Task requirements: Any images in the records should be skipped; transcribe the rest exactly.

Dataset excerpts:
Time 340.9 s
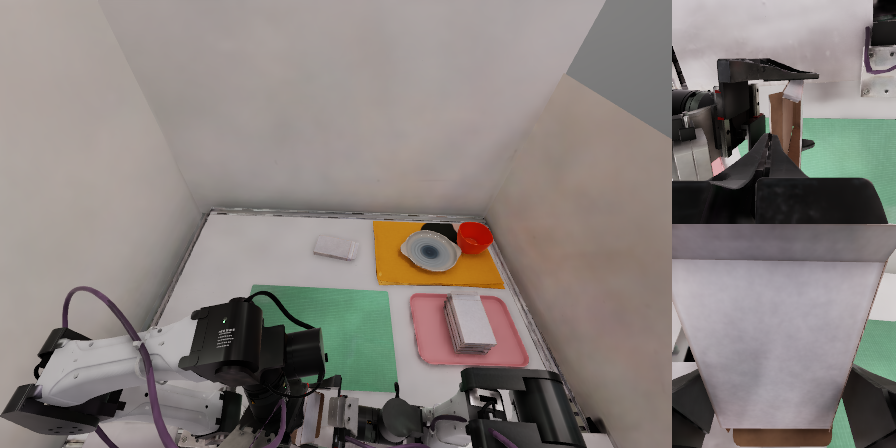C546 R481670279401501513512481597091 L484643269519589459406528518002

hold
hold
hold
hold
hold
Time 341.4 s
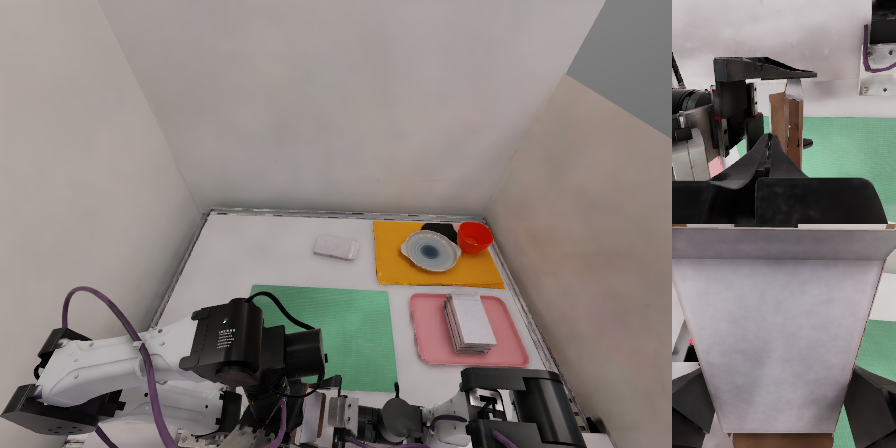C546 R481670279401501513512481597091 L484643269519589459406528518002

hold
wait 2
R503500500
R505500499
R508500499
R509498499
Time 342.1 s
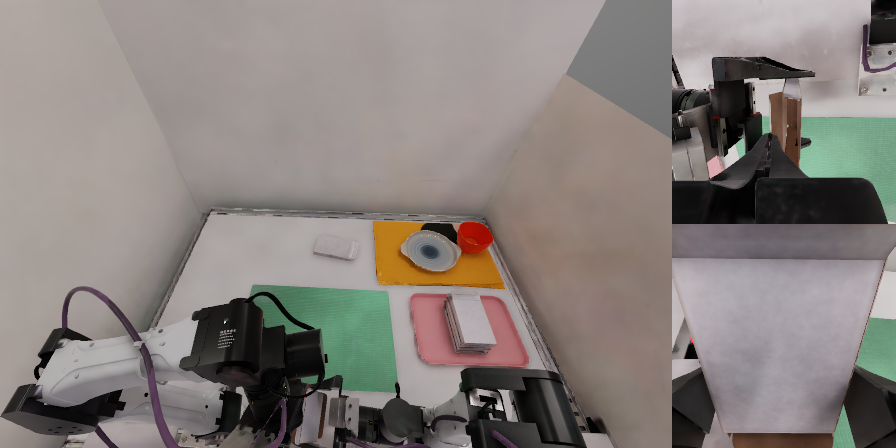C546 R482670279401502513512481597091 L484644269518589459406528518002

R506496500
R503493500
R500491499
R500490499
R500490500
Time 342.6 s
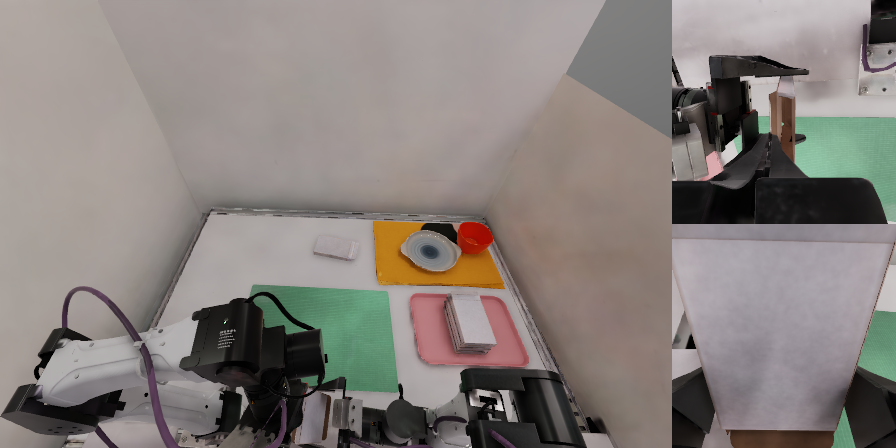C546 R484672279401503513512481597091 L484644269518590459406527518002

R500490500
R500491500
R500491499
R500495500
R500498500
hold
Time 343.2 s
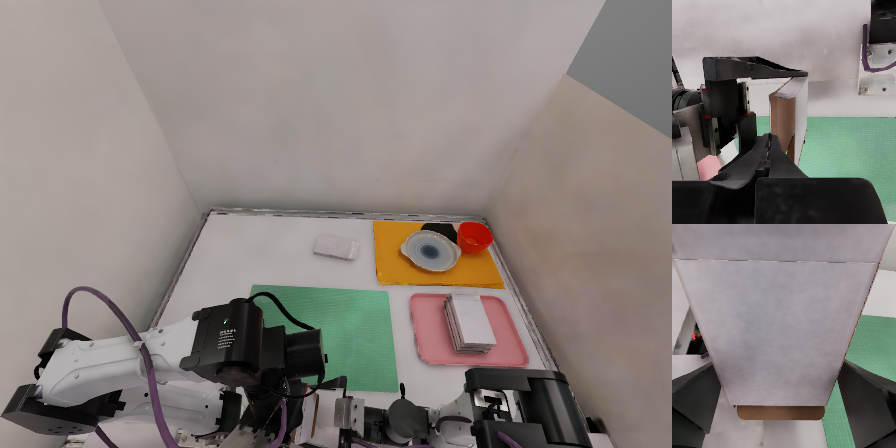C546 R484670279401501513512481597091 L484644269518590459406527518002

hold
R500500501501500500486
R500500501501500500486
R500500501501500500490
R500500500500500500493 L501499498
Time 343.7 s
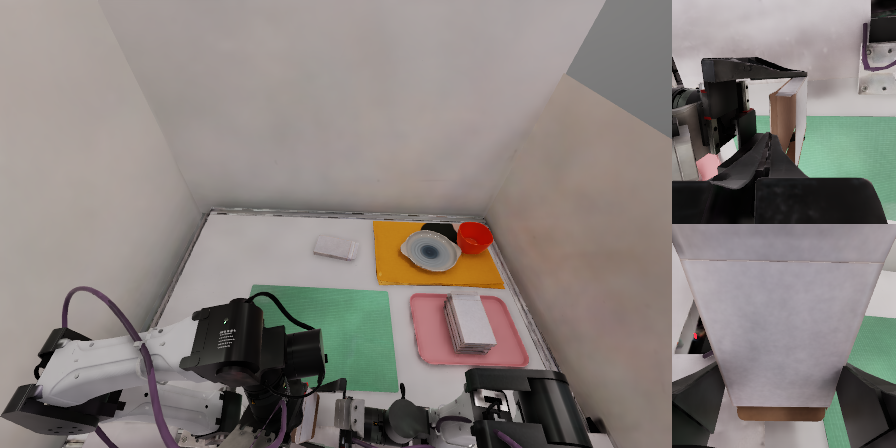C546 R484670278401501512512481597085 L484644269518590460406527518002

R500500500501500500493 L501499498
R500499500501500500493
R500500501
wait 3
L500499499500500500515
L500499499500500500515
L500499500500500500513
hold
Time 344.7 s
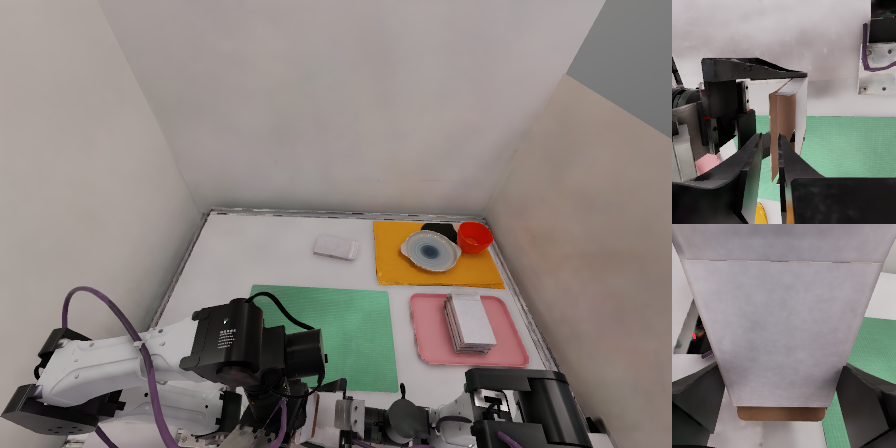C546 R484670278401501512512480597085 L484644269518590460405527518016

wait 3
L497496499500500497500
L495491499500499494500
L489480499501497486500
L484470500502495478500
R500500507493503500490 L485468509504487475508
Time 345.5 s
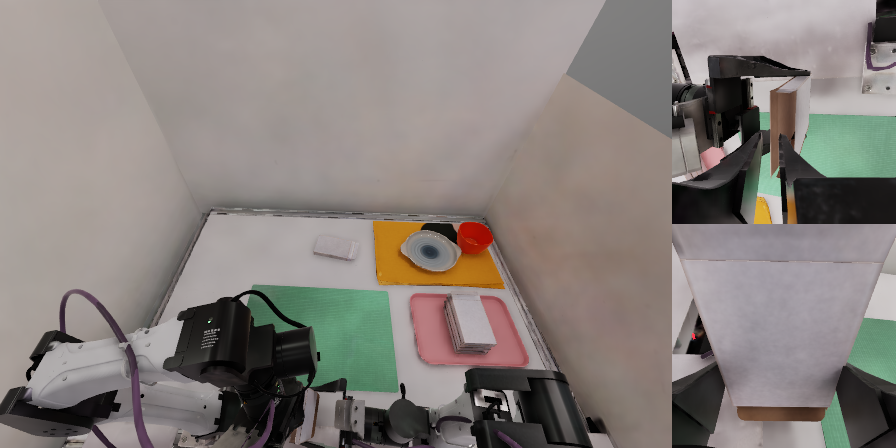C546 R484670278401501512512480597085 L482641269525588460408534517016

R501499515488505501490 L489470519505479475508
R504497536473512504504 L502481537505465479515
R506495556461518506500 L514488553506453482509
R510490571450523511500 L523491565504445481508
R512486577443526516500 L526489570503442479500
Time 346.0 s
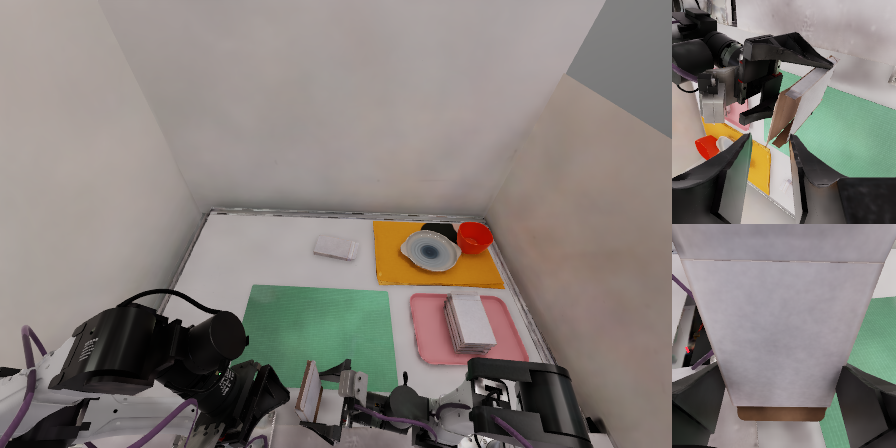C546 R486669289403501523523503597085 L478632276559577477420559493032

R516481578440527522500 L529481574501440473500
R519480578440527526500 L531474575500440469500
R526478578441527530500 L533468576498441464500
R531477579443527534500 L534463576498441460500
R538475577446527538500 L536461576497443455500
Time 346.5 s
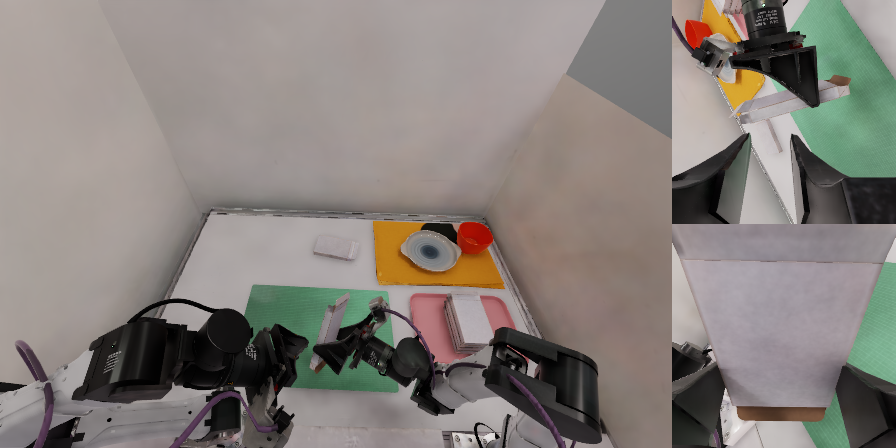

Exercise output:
Time 340.9 s
C546 R481670279401501513512481597091 L484643269519589459406528518002

hold
hold
hold
hold
hold
Time 341.4 s
C546 R481670279401501513512481597091 L484643269519589459406528518002

hold
wait 2
R503500500
R505500499
R508500499
R509498499
Time 342.1 s
C546 R482670279401502513512481597091 L484644269518589459406528518002

R506496500
R503493500
R500491499
R500490499
R500490500
Time 342.6 s
C546 R484672279401503513512481597091 L484644269518590459406527518002

R500490500
R500491500
R500491499
R500495500
R500498500
hold
Time 343.2 s
C546 R484670279401501513512481597091 L484644269518590459406527518002

hold
R500500501501500500486
R500500501501500500486
R500500501501500500490
R500500500500500500493 L501499498
Time 343.7 s
C546 R484670278401501512512481597085 L484644269518590460406527518002

R500500500501500500493 L501499498
R500499500501500500493
R500500501
wait 3
L500499499500500500515
L500499499500500500515
L500499500500500500513
hold
Time 344.7 s
C546 R484670278401501512512480597085 L484644269518590460405527518016

wait 3
L497496499500500497500
L495491499500499494500
L489480499501497486500
L484470500502495478500
R500500507493503500490 L485468509504487475508
Time 345.5 s
C546 R484670278401501512512480597085 L482641269525588460408534517016

R501499515488505501490 L489470519505479475508
R504497536473512504504 L502481537505465479515
R506495556461518506500 L514488553506453482509
R510490571450523511500 L523491565504445481508
R512486577443526516500 L526489570503442479500
Time 346.0 s
C546 R486669289403501523523503597085 L478632276559577477420559493032

R516481578440527522500 L529481574501440473500
R519480578440527526500 L531474575500440469500
R526478578441527530500 L533468576498441464500
R531477579443527534500 L534463576498441460500
R538475577446527538500 L536461576497443455500
Time 346.5 s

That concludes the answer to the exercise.